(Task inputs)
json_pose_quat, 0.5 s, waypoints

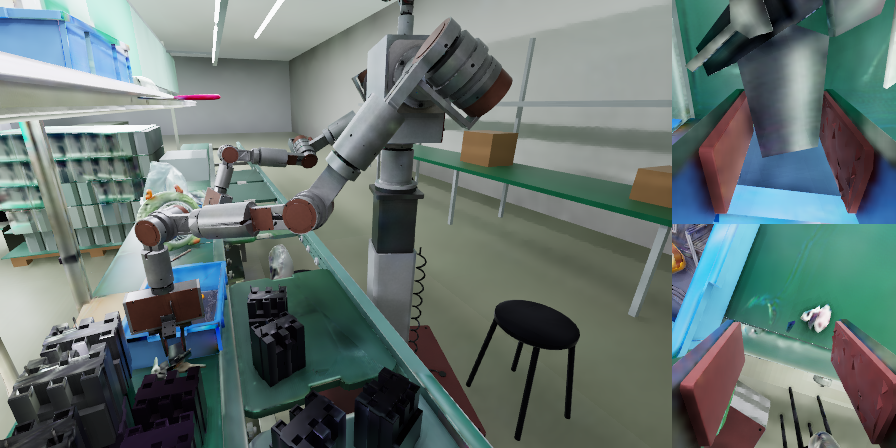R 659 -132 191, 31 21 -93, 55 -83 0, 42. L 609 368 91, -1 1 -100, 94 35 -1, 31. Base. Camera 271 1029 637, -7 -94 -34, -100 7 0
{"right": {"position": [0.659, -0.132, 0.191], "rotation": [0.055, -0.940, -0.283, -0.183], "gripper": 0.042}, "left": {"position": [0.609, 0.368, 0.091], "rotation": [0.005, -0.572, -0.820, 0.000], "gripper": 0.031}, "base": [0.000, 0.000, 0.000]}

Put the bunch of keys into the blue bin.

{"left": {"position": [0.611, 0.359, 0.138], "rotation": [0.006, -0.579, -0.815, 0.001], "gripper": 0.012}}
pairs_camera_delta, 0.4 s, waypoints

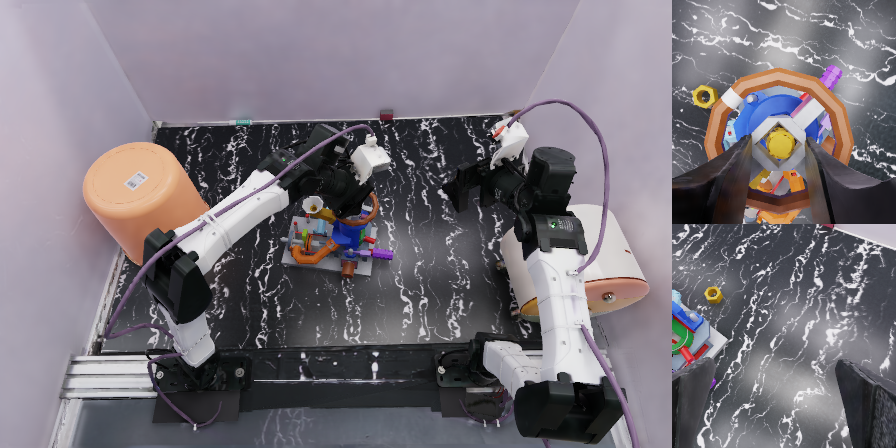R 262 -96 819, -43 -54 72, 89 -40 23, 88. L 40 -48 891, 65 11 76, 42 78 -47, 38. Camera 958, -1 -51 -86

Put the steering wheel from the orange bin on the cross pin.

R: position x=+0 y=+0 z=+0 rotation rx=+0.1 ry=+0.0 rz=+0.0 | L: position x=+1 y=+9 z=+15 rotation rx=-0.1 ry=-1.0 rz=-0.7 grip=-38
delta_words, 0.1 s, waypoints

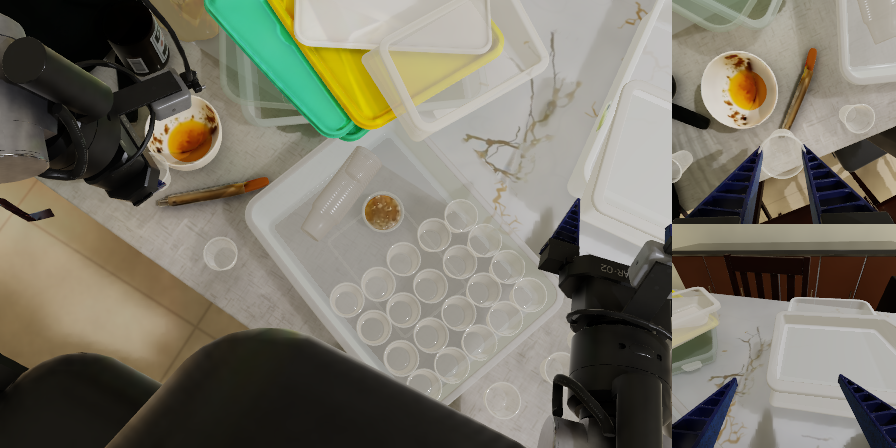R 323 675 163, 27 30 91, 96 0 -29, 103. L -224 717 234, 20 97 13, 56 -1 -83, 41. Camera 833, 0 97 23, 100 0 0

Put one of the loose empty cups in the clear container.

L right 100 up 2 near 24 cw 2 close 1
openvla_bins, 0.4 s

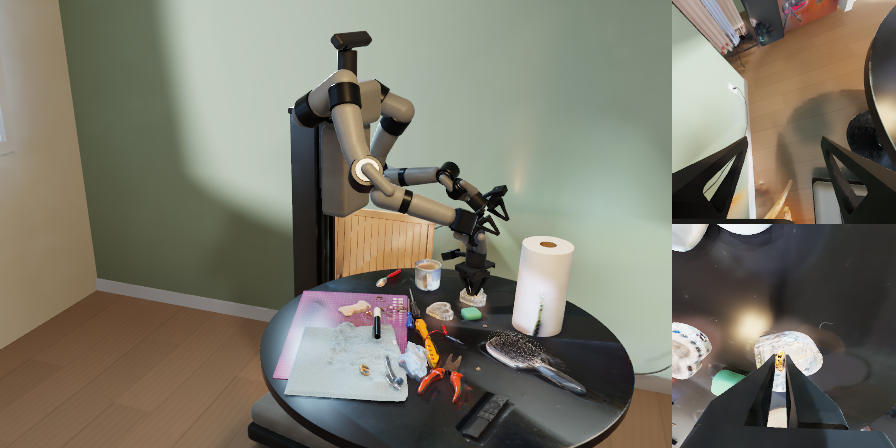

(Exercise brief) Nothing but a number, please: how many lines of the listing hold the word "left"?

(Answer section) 2